On one hand, increasing cellular NAD+ levels in non-senescent cells can suppress the transition to senescence by reducing DNA damage and mitochondrial dysfunction. On the other hand, increased NAD+ levels could actually enhance SASP by encouraging sensecent cells to develop the SASP, as well as increasing pro-inflammatory cytokine production in cells that already have the SASP.^[28]

Research has shown that the resulting increased level of pro-inflammatory cytokines produced by senescent cells with SASP lead to increased levels of the NAD+ consuming enzyme CD38 in neighboring cells. This has the effect of reducing NAD+ levels in normal cells nearby senescent cells with the SASP.^[27][29][30] When NAD+ levels are reduced in the normal, non-sensescent cells, mitochondrial dysfunction and the accumulation of DNA-damage can in-turn promote the development of senescence.^[28]

Thus, the theoretical concern is that increasing NAD+ levels, in spite of all of the healthy / anti-inflammatory effects in normal cells, could also increase inflammation while promoting neighboring cells to transtion to sensescence and SASP in a potential viscious cycle. More research is needed to determine whether the potential for NMN supplements to promote SASP is only a theoretical one, or if caution may be warranted for NMN supplementation in certain individuals or populations. Nonetheless, it is important to emphasize the no evidence has been found so far in human clincal trials to date that NMN may promote SASP.

Enzymes are simply proteins that are folded into a configuration that allows them to bind other molecules and compounds, catalyzing chemical reactions. Often they can’t accomplish this catalysis alone—many enzymes also require cofactors (aka coenzymes) to function.

The way that NAD+ functions as an enzyme cofactor depends on the enzyme. First, NAD+ helps to catalyze ‘redox’ (reduction-oxidation) reactions by accepting electrons from other compounds and molecules, becoming reduced (gaining electrons) in the process and forming the compound NADH. The reduction of NAD+ to NADH is critical for a number of enzymes and pathways associated with metabolic regulation and energy homeostasis.

Second, some enzymes consume NAD+ in the course of carrying out their catalytic function, converting NAD+ into other forms. In many cases, NAD+-consuming enzymes convert NMN to nicotinamide, which can later be recycled back to NMN. Some examples are the class of enzymes known as sirtuins, which have anti-aging activity,^[11] and poly (ADP-ribose) polymerases (PARPs), which help to repair DNA damage.

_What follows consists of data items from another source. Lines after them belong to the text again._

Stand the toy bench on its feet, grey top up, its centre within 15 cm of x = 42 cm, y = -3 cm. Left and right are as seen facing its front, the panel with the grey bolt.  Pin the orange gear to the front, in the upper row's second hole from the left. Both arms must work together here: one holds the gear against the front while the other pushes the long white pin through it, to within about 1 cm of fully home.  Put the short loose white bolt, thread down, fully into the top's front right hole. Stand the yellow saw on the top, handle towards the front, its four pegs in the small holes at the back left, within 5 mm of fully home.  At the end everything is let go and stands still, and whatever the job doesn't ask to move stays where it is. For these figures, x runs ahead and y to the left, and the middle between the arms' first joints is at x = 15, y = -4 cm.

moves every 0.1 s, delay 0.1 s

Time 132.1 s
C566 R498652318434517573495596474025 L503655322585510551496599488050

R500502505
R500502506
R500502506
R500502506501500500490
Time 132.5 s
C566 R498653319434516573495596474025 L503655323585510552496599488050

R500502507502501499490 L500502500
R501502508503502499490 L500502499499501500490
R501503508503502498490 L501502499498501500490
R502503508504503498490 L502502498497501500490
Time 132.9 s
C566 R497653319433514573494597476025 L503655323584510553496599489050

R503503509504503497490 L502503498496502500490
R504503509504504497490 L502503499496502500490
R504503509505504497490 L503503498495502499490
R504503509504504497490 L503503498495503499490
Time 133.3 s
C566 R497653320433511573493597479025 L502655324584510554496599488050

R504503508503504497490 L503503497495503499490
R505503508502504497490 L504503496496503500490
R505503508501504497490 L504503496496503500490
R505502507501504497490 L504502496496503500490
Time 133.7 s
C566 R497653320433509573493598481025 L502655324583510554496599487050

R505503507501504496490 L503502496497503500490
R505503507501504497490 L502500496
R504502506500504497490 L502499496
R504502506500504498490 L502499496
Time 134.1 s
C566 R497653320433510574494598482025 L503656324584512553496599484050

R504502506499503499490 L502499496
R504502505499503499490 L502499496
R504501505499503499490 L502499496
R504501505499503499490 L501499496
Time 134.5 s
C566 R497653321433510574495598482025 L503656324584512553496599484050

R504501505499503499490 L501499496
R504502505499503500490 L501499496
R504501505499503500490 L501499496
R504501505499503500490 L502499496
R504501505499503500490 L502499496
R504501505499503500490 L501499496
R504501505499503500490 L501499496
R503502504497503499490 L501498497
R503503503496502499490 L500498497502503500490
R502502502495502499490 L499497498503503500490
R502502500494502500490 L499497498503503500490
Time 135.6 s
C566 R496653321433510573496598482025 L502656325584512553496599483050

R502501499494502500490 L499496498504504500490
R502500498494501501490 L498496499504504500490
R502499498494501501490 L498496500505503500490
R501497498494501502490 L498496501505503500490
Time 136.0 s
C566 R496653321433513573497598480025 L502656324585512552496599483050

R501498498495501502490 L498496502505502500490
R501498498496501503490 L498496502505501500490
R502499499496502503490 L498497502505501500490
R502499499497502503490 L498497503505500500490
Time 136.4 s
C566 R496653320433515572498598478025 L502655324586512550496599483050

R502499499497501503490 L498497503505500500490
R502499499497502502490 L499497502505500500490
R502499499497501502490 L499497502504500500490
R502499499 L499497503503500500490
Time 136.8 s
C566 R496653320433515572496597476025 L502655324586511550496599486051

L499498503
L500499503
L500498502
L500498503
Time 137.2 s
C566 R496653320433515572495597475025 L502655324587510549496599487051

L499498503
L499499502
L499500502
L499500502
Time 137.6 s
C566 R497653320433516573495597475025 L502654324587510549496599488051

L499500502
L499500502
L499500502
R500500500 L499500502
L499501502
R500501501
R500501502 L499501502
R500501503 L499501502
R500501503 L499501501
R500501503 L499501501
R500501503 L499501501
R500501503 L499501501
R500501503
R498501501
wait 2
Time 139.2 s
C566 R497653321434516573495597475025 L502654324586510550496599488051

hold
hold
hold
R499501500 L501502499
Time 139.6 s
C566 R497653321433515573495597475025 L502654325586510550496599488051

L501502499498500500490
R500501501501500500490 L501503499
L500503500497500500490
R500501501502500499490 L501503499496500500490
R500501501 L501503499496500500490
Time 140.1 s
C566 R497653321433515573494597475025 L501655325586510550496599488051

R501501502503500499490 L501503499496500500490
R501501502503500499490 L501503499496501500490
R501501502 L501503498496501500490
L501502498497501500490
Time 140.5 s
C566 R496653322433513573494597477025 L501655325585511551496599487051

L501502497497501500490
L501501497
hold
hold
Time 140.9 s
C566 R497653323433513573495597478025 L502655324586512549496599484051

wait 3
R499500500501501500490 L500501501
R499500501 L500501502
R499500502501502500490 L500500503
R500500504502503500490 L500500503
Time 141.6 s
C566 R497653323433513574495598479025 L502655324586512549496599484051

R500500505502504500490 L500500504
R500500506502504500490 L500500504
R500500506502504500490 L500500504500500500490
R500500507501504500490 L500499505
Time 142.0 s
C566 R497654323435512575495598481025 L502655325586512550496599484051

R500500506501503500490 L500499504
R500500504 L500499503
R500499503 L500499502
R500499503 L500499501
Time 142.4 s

NAD+ levels decrease during aging through two main mechanisms. The first one is reduced biosynthesis—the older we get, the less NAD+ is produced by the body, possibly due to oxidative stress and chronic inflammation.^[15] The second mechanism is thought to be increased NAD+ consumption. Increased activity of NAD+-dependent enzymes, coupled with a decreased total pool of available NAD+, creates a situation where there’s not enough NAD+ to support maximal function of the dependent enzymes. For example, DNA damage tends to increase during aging, causing PARP enzymes to consume more NAD+, leaving less of this cofactor available to support the function of other enzymes, such as the sirtuins.